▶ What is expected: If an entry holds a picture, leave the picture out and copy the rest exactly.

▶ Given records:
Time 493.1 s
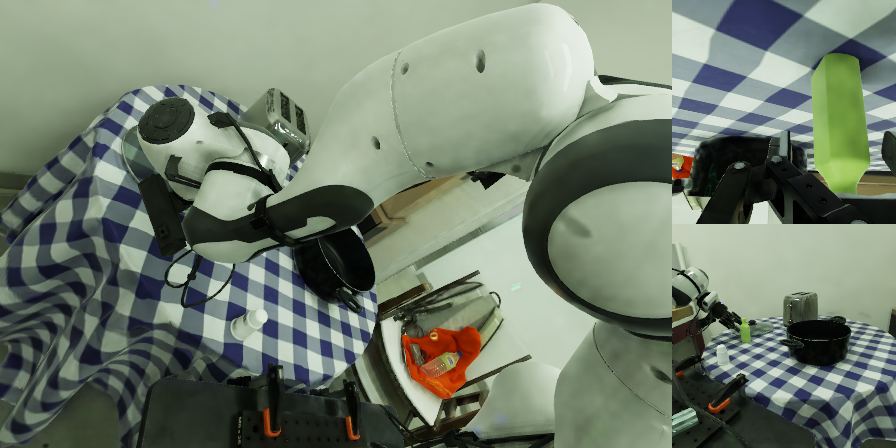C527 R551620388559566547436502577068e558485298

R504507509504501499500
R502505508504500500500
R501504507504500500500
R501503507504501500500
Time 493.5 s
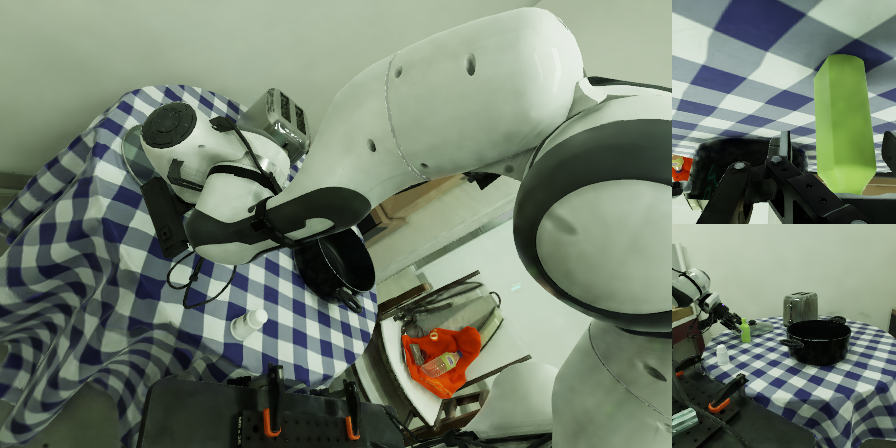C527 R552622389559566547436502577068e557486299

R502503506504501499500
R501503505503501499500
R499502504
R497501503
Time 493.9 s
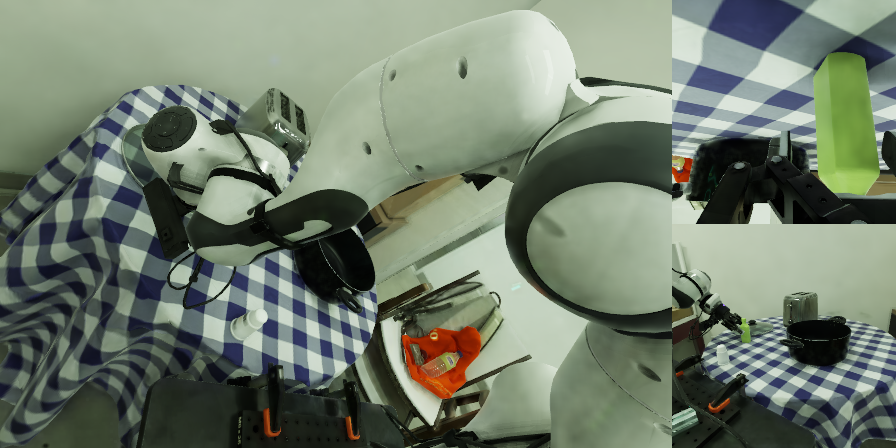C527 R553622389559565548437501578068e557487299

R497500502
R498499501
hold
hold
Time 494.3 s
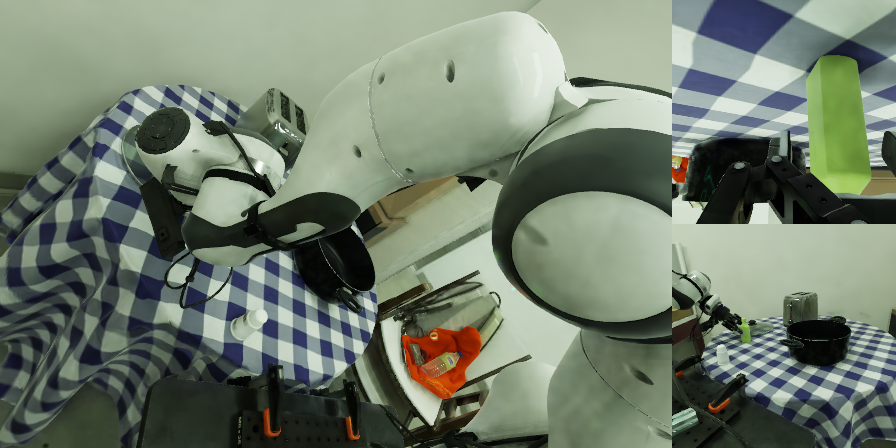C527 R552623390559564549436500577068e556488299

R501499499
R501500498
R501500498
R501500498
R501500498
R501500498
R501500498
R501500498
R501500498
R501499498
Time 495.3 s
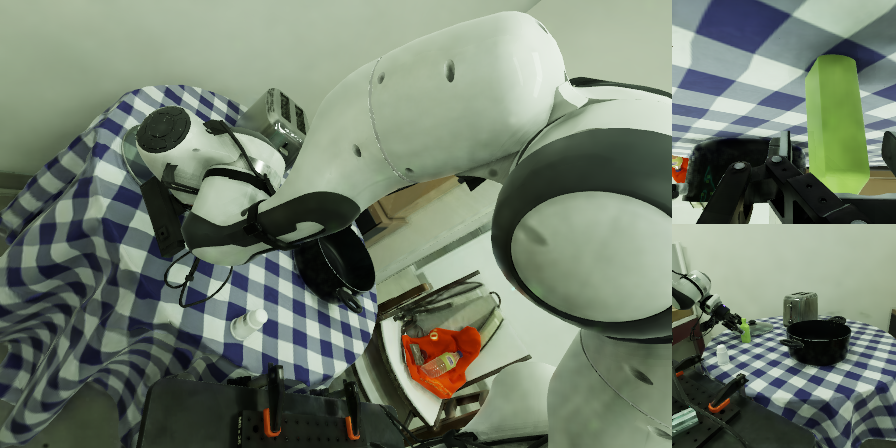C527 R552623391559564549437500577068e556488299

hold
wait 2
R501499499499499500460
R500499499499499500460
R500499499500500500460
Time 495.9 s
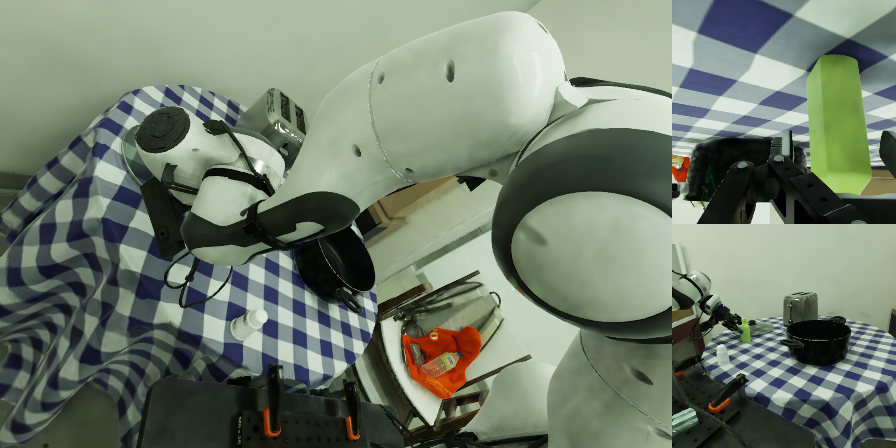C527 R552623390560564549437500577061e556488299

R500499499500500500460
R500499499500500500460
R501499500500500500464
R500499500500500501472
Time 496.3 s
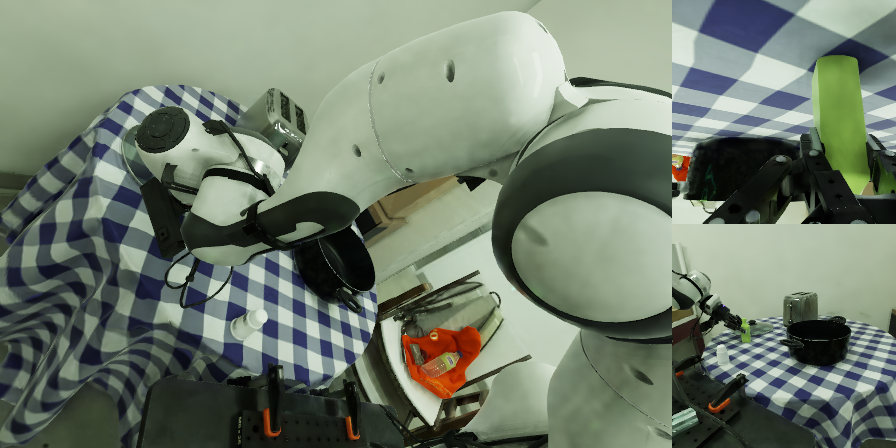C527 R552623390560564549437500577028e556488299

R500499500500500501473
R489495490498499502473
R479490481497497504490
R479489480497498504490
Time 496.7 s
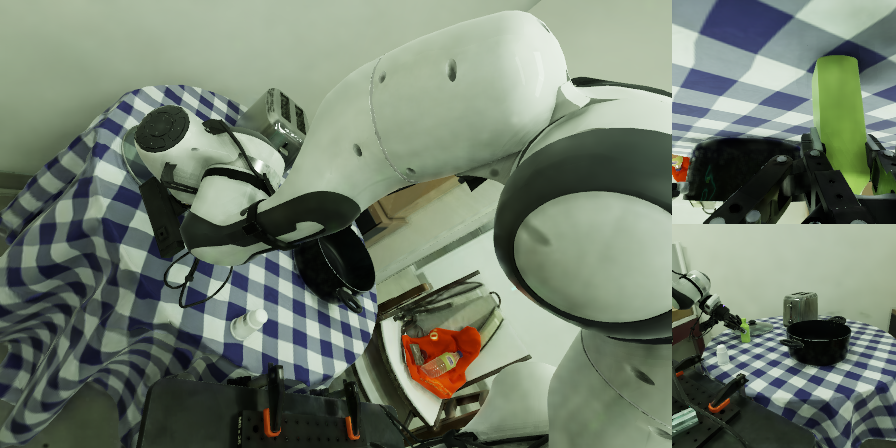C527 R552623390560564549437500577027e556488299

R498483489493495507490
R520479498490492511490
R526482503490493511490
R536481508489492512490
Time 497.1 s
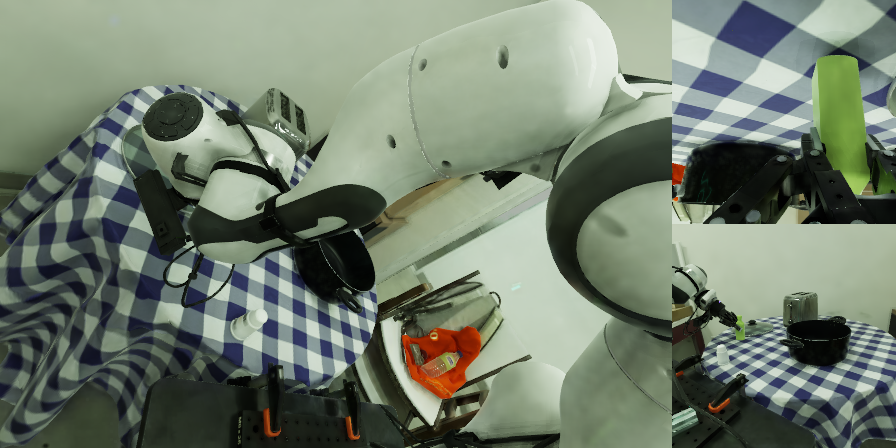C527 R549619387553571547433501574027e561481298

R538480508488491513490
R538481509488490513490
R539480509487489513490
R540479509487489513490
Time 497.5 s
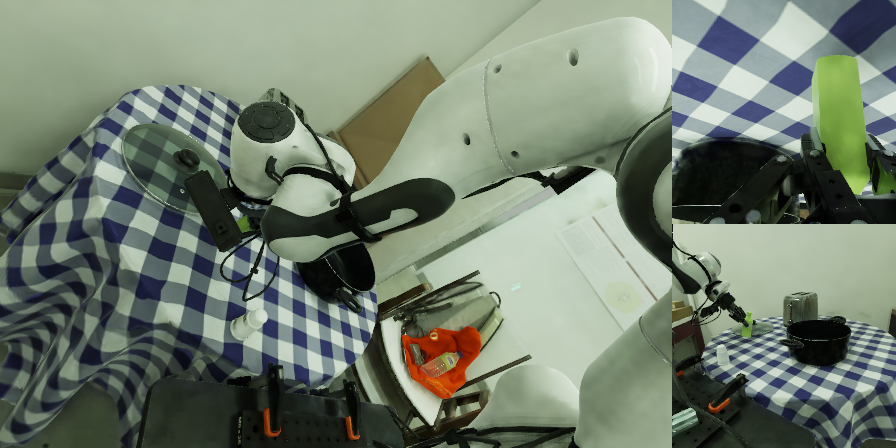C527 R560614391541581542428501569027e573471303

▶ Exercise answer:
Time 493.1 s
C527 R551620388559566547436502577068e558485298

R504507509504501499500
R502505508504500500500
R501504507504500500500
R501503507504501500500
Time 493.5 s
C527 R552622389559566547436502577068e557486299

R502503506504501499500
R501503505503501499500
R499502504
R497501503
Time 493.9 s
C527 R553622389559565548437501578068e557487299

R497500502
R498499501
hold
hold
Time 494.3 s
C527 R552623390559564549436500577068e556488299

R501499499
R501500498
R501500498
R501500498
R501500498
R501500498
R501500498
R501500498
R501500498
R501499498
Time 495.3 s
C527 R552623391559564549437500577068e556488299

hold
wait 2
R501499499499499500460
R500499499499499500460
R500499499500500500460
Time 495.9 s
C527 R552623390560564549437500577061e556488299

R500499499500500500460
R500499499500500500460
R501499500500500500464
R500499500500500501472
Time 496.3 s
C527 R552623390560564549437500577028e556488299

R500499500500500501473
R489495490498499502473
R479490481497497504490
R479489480497498504490
Time 496.7 s
C527 R552623390560564549437500577027e556488299

R498483489493495507490
R520479498490492511490
R526482503490493511490
R536481508489492512490
Time 497.1 s
C527 R549619387553571547433501574027e561481298

R538480508488491513490
R538481509488490513490
R539480509487489513490
R540479509487489513490
Time 497.5 s
C527 R560614391541581542428501569027e573471303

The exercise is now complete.